The partnership between the two companies will combine the leading climate tech, providing an innovative, highly efficient and scalable solution to removing carbon through Direct Air Capture or DAC. The Memorandum of Understanding they signed is a collaboration agreement ready for execution in the coming weeks. 

Shashank Samala, CEO of Heirloom, remarked:

“We’re incredibly excited about incorporating Leilac’s world-leading electric kiln technology into our Direct Air Capture facilities because it will accelerate our efforts to capture 1 billion tons of CO2 from the atmosphere by 2035 owing to its highly modular and energy-efficient design.”
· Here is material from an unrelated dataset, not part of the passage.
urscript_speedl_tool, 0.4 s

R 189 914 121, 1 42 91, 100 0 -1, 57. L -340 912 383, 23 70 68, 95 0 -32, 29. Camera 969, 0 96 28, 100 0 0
Also commenting on the partnership, Leilac CEO Daniel Rennie said:

“Heirloom and Leilac are well matched… Heirloom uses low-cost and abundant limestone, which Leilac’s technology is specifically designed for. Both technologies are modular, easily scalable and can be renewably powered.”

Heirloom’s Direct Air Capture Tech

Heirloom offers a direct air capture solution which is basically speeding up a process that already happens naturally. The company is using a powder made from crushed limestone, a rock that forms using carbon dioxide. 

In nature, this carbon mineralization process takes millions of years, but Heirloom’s DAC tech does it in only three days. They are mixing the powder with water, which then acts like a sponge that absorbs CO2 quickly.

The captured CO2 can then be safely and permanently stored for a long period of time. With such technology, Heirloom is developing the fastest path to low-cost, permanent CO2 removal with limestone. 

With a cost of about US$10-$50/tonne, limestone is inexpensive and easy to source. Combined with a highly-modular and easy-to-manufacture facility, Heirloom’s DAC solution won over the Musk-funded XPRIZE Carbon Removal competition last year. 

Heirloom, whose investors include Bill Gates-backed Breakthrough Energy Ventures, Microsoft, and current Leilac shareholder Carbon Direct Capital Management, aims to remove 1 billion tons of CO2 by 2035.

So, Why DAC?

Decarbonizing all sectors is critical to meeting global net zero goals by 2050. But to achieve that, decarbonization economy-wide won’t be enough. The world also has to address the CO2 already dumped in the air. 

Climate experts project that carbon removal of about 1 to 10 billion tonnes each year can help tackle residual emissions. More importantly, it can help reach net negative emissions and bring down global temperatures to 1.5°C.

Modular, scalable and low cost direct air capture tech that Heirloom provides, alongside geological carbon storage, offers a way to remove CO2 at the gigatonne scale.

So, where does Leilac’s decarbonization tech fit in? 

Leilac’s Industrial Decarbonization Tech

The reformed limestone courtesy of Heirloom’s DAC will be fed into a Leilac kiln. The kiln will separate the CO2 from limestone using exclusively renewable energy sources. 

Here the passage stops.